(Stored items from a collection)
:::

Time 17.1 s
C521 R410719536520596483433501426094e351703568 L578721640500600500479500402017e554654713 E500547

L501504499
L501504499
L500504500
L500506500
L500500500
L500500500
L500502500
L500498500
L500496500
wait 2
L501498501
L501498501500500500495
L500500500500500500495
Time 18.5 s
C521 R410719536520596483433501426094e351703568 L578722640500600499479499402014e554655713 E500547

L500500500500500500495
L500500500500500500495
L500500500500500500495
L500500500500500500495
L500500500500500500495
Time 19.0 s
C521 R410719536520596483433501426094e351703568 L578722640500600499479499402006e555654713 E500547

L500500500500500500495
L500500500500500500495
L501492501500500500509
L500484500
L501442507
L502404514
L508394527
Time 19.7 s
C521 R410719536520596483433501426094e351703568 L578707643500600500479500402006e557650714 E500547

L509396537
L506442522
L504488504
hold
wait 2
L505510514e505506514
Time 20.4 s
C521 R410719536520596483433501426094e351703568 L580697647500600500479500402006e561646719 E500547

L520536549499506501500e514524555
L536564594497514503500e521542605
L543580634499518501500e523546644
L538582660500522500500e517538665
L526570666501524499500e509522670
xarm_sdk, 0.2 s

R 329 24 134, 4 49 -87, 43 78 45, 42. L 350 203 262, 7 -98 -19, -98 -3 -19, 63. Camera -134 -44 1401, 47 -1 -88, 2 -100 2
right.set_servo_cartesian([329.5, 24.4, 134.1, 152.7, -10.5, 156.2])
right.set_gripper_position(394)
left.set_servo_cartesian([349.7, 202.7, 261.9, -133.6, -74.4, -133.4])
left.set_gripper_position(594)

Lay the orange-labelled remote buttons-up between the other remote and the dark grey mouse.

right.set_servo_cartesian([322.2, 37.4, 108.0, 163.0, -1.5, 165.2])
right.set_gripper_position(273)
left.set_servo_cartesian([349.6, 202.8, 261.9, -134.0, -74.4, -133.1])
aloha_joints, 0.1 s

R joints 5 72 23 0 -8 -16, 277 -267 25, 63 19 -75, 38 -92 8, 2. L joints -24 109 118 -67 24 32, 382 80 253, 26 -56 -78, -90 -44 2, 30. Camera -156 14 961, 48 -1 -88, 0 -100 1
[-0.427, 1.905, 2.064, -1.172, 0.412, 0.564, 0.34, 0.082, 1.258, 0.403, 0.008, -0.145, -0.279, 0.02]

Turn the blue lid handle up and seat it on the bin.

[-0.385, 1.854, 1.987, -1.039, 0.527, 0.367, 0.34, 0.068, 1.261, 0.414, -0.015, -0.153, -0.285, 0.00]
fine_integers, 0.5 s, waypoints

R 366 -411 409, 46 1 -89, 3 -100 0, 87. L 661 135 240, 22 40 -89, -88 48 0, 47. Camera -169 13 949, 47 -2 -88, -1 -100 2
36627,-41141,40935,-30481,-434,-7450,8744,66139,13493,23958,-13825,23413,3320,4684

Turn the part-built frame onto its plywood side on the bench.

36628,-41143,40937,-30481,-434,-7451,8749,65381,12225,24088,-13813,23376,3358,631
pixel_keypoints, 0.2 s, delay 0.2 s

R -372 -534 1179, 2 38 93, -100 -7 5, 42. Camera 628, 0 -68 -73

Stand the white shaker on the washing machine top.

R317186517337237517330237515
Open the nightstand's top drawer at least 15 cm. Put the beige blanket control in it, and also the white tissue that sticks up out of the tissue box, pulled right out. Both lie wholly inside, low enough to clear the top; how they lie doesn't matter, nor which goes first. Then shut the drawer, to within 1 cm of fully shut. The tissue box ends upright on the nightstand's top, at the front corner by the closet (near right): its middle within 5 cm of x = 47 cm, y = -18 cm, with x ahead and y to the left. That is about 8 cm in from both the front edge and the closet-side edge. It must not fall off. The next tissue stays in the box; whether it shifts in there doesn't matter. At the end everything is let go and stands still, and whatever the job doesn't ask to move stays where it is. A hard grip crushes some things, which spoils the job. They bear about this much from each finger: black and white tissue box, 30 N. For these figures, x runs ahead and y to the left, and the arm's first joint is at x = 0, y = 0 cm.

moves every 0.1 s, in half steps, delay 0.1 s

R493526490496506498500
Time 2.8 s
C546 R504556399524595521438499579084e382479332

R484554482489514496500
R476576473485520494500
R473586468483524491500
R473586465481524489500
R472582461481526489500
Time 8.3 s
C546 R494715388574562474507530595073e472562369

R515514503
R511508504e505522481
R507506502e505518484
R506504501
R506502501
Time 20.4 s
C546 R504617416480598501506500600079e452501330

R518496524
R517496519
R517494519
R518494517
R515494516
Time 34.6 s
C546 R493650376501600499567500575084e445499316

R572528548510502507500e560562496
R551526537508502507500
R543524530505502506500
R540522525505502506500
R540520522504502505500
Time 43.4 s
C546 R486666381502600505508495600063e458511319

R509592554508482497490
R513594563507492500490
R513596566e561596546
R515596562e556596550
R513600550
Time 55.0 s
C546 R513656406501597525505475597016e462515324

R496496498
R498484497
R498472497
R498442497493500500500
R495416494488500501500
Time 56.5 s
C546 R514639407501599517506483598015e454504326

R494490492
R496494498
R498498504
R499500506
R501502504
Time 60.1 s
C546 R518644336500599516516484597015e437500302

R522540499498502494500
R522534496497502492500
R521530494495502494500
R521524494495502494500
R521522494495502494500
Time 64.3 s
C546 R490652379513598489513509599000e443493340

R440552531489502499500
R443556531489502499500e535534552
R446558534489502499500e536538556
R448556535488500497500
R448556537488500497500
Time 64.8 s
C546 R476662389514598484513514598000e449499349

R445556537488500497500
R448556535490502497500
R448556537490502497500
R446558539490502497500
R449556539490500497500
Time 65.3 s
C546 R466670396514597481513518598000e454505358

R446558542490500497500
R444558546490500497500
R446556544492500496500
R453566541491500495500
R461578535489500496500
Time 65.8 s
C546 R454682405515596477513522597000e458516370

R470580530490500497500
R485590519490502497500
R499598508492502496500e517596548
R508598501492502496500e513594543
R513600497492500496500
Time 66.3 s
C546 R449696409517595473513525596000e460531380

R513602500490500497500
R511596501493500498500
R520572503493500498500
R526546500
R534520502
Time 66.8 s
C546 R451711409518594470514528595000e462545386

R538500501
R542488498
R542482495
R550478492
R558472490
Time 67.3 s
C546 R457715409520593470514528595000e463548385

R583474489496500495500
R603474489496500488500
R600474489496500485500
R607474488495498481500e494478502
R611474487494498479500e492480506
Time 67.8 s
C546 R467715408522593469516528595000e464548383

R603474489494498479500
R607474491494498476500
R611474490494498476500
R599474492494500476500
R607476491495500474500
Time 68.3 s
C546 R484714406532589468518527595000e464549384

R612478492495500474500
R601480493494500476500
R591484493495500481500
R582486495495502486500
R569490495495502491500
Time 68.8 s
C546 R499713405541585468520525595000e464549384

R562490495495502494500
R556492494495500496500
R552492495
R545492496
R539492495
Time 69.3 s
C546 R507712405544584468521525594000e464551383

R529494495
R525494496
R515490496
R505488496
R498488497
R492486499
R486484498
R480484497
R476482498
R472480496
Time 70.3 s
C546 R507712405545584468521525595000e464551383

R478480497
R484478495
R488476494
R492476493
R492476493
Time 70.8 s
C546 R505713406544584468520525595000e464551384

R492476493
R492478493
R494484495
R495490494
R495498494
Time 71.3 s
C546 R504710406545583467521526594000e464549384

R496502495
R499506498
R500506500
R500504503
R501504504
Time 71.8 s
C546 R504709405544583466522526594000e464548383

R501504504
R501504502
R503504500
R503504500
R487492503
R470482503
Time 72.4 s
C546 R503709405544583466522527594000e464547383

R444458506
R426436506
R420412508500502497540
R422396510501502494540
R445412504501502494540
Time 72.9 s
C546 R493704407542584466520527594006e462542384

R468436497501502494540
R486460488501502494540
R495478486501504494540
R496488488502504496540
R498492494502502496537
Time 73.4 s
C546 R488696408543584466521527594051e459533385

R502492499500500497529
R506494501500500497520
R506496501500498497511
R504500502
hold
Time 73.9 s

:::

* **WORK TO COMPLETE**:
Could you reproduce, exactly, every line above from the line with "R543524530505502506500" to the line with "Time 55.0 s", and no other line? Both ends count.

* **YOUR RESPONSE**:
R543524530505502506500
R540522525505502506500
R540520522504502505500
Time 43.4 s
C546 R486666381502600505508495600063e458511319

R509592554508482497490
R513594563507492500490
R513596566e561596546
R515596562e556596550
R513600550
Time 55.0 s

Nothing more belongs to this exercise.